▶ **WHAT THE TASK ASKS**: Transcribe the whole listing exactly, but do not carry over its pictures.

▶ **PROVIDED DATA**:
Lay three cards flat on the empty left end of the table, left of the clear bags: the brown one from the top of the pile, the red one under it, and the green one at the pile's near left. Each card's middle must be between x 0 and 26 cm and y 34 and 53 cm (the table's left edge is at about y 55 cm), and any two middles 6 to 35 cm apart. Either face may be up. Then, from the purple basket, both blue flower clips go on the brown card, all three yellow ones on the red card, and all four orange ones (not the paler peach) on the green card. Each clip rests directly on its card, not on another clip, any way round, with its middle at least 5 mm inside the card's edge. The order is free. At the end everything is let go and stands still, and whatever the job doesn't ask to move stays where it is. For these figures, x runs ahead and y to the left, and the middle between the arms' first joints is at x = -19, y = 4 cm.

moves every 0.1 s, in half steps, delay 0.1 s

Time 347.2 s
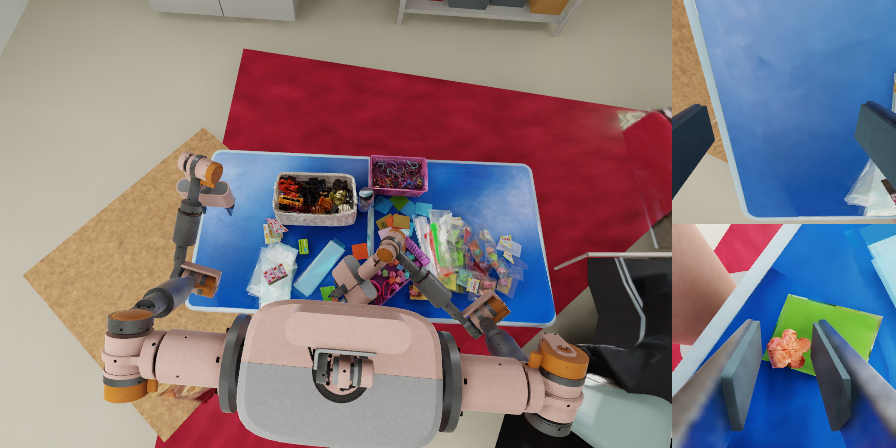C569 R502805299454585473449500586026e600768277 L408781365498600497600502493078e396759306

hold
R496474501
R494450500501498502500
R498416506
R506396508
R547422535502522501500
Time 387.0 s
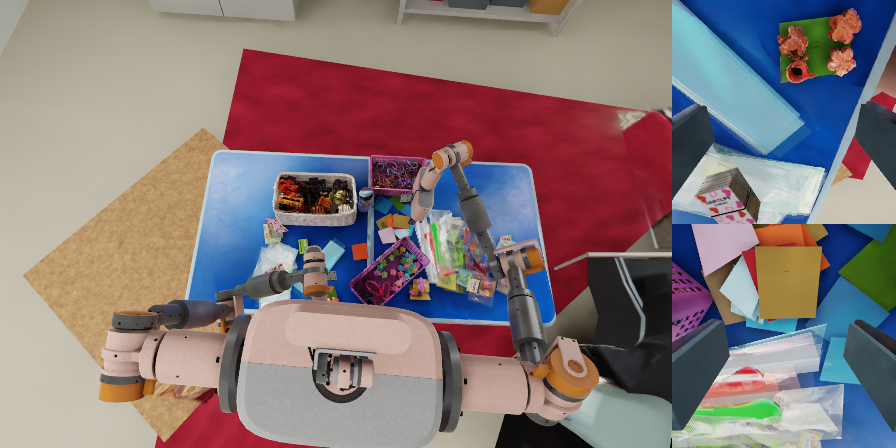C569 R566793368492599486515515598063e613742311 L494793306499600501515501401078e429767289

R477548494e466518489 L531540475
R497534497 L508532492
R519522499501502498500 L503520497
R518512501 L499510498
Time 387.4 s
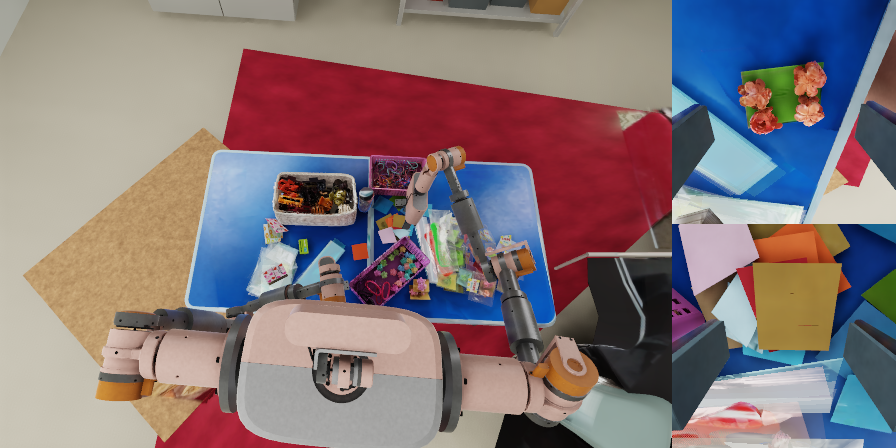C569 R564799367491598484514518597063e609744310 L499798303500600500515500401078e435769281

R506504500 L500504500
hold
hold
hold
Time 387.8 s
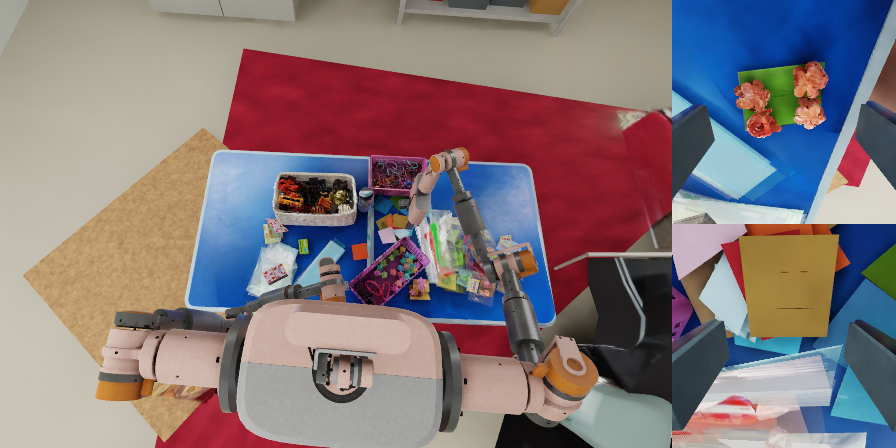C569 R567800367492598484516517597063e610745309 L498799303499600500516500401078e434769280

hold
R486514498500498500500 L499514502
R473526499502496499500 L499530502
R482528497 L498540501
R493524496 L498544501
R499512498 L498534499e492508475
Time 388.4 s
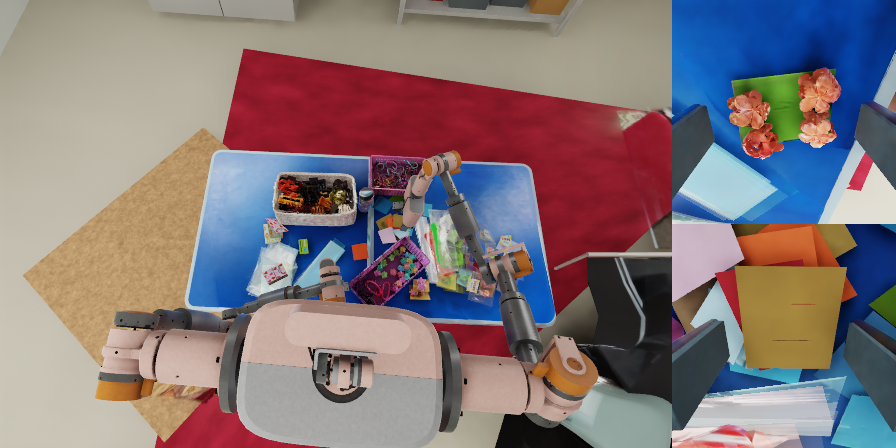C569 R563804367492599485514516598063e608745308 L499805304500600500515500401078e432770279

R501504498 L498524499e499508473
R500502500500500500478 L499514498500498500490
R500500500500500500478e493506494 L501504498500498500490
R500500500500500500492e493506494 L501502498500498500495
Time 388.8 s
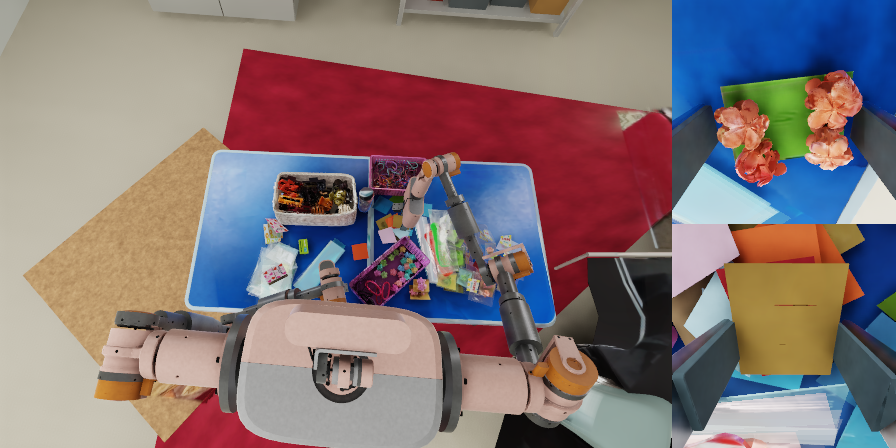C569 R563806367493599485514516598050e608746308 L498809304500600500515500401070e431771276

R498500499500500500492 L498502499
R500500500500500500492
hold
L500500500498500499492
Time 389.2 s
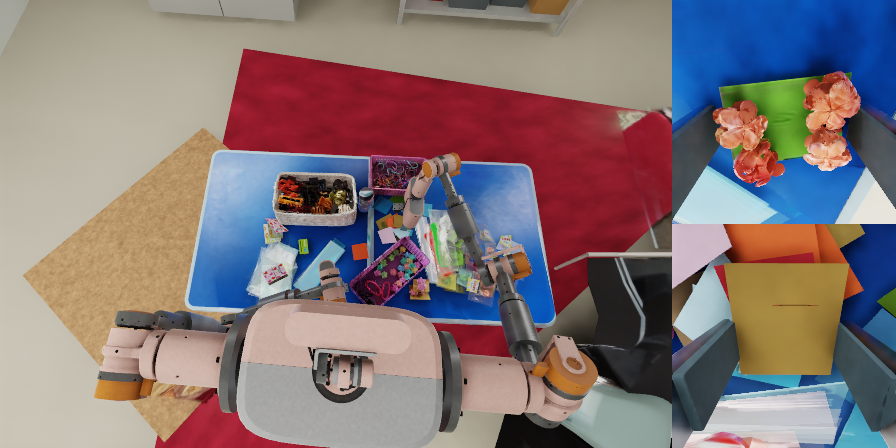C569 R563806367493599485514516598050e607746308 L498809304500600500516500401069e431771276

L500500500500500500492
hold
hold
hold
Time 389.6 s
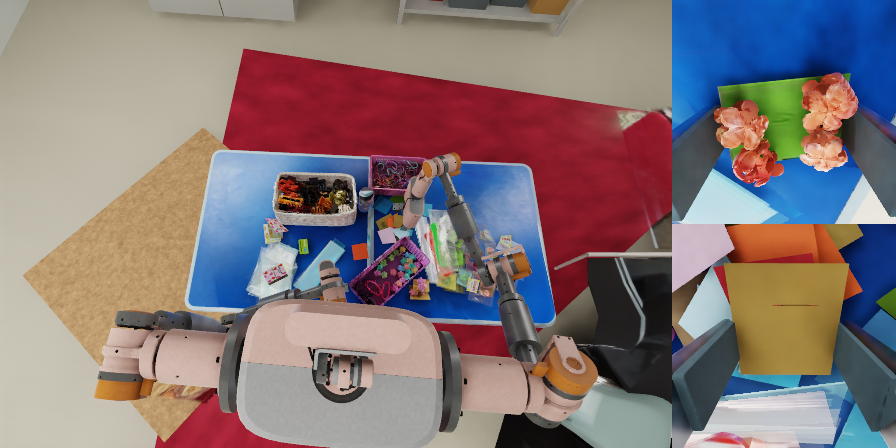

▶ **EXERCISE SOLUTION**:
Lay three cards flat on the empty left end of the table, left of the clear bags: the brown one from the top of the pile, the red one under it, and the green one at the pile's near left. Each card's middle must be between x 0 and 26 cm and y 34 and 53 cm (the table's left edge is at about y 55 cm), and any two middles 6 to 35 cm apart. Either face may be up. Then, from the purple basket, both blue flower clips go on the brown card, all three yellow ones on the red card, and all four orange ones (not the paler peach) on the green card. Each clip rests directly on its card, not on another clip, any way round, with its middle at least 5 mm inside the card's edge. The order is free. At the end everything is let go and stands still, and whatever the job doesn't ask to move stays where it is. For these figures, x runs ahead and y to the left, and the middle between the arms' first joints is at x = -19, y = 4 cm.

moves every 0.1 s, in half steps, delay 0.1 s

Time 347.2 s
C569 R502805299454585473449500586026e600768277 L408781365498600497600502493078e396759306

hold
R496474501
R494450500501498502500
R498416506
R506396508
R547422535502522501500
Time 387.0 s
C569 R566793368492599486515515598063e613742311 L494793306499600501515501401078e429767289

R477548494e466518489 L531540475
R497534497 L508532492
R519522499501502498500 L503520497
R518512501 L499510498
Time 387.4 s
C569 R564799367491598484514518597063e609744310 L499798303500600500515500401078e435769281

R506504500 L500504500
hold
hold
hold
Time 387.8 s
C569 R567800367492598484516517597063e610745309 L498799303499600500516500401078e434769280

hold
R486514498500498500500 L499514502
R473526499502496499500 L499530502
R482528497 L498540501
R493524496 L498544501
R499512498 L498534499e492508475
Time 388.4 s
C569 R563804367492599485514516598063e608745308 L499805304500600500515500401078e432770279

R501504498 L498524499e499508473
R500502500500500500478 L499514498500498500490
R500500500500500500478e493506494 L501504498500498500490
R500500500500500500492e493506494 L501502498500498500495
Time 388.8 s
C569 R563806367493599485514516598050e608746308 L498809304500600500515500401070e431771276

R498500499500500500492 L498502499
R500500500500500500492
hold
L500500500498500499492
Time 389.2 s
C569 R563806367493599485514516598050e607746308 L498809304500600500516500401069e431771276

L500500500500500500492
hold
hold
hold
Time 389.6 s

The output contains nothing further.